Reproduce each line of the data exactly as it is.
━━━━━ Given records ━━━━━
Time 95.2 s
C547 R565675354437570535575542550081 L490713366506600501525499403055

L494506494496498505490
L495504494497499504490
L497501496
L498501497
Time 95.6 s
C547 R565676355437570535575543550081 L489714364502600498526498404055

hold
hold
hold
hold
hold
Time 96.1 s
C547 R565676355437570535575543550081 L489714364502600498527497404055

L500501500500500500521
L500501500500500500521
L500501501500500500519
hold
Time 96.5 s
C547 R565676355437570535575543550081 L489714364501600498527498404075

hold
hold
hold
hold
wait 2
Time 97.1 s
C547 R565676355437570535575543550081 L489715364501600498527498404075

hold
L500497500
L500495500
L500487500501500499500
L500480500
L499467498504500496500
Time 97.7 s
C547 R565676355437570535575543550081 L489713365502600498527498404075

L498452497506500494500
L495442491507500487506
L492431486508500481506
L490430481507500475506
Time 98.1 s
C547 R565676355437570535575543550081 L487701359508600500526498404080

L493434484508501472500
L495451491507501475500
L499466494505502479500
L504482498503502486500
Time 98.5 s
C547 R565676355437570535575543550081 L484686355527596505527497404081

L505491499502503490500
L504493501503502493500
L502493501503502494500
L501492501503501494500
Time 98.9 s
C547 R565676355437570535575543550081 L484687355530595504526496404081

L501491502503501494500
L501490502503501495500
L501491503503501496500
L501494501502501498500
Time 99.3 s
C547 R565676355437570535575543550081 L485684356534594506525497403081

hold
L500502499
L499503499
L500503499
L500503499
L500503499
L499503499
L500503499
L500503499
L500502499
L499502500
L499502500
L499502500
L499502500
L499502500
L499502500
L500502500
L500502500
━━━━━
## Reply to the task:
Time 95.2 s
C547 R565675354437570535575542550081 L490713366506600501525499403055

L494506494496498505490
L495504494497499504490
L497501496
L498501497
Time 95.6 s
C547 R565676355437570535575543550081 L489714364502600498526498404055

hold
hold
hold
hold
hold
Time 96.1 s
C547 R565676355437570535575543550081 L489714364502600498527497404055

L500501500500500500521
L500501500500500500521
L500501501500500500519
hold
Time 96.5 s
C547 R565676355437570535575543550081 L489714364501600498527498404075

hold
hold
hold
hold
wait 2
Time 97.1 s
C547 R565676355437570535575543550081 L489715364501600498527498404075

hold
L500497500
L500495500
L500487500501500499500
L500480500
L499467498504500496500
Time 97.7 s
C547 R565676355437570535575543550081 L489713365502600498527498404075

L498452497506500494500
L495442491507500487506
L492431486508500481506
L490430481507500475506
Time 98.1 s
C547 R565676355437570535575543550081 L487701359508600500526498404080

L493434484508501472500
L495451491507501475500
L499466494505502479500
L504482498503502486500
Time 98.5 s
C547 R565676355437570535575543550081 L484686355527596505527497404081

L505491499502503490500
L504493501503502493500
L502493501503502494500
L501492501503501494500
Time 98.9 s
C547 R565676355437570535575543550081 L484687355530595504526496404081

L501491502503501494500
L501490502503501495500
L501491503503501496500
L501494501502501498500
Time 99.3 s
C547 R565676355437570535575543550081 L485684356534594506525497403081

hold
L500502499
L499503499
L500503499
L500503499
L500503499
L499503499
L500503499
L500503499
L500502499
L499502500
L499502500
L499502500
L499502500
L499502500
L499502500
L500502500
L500502500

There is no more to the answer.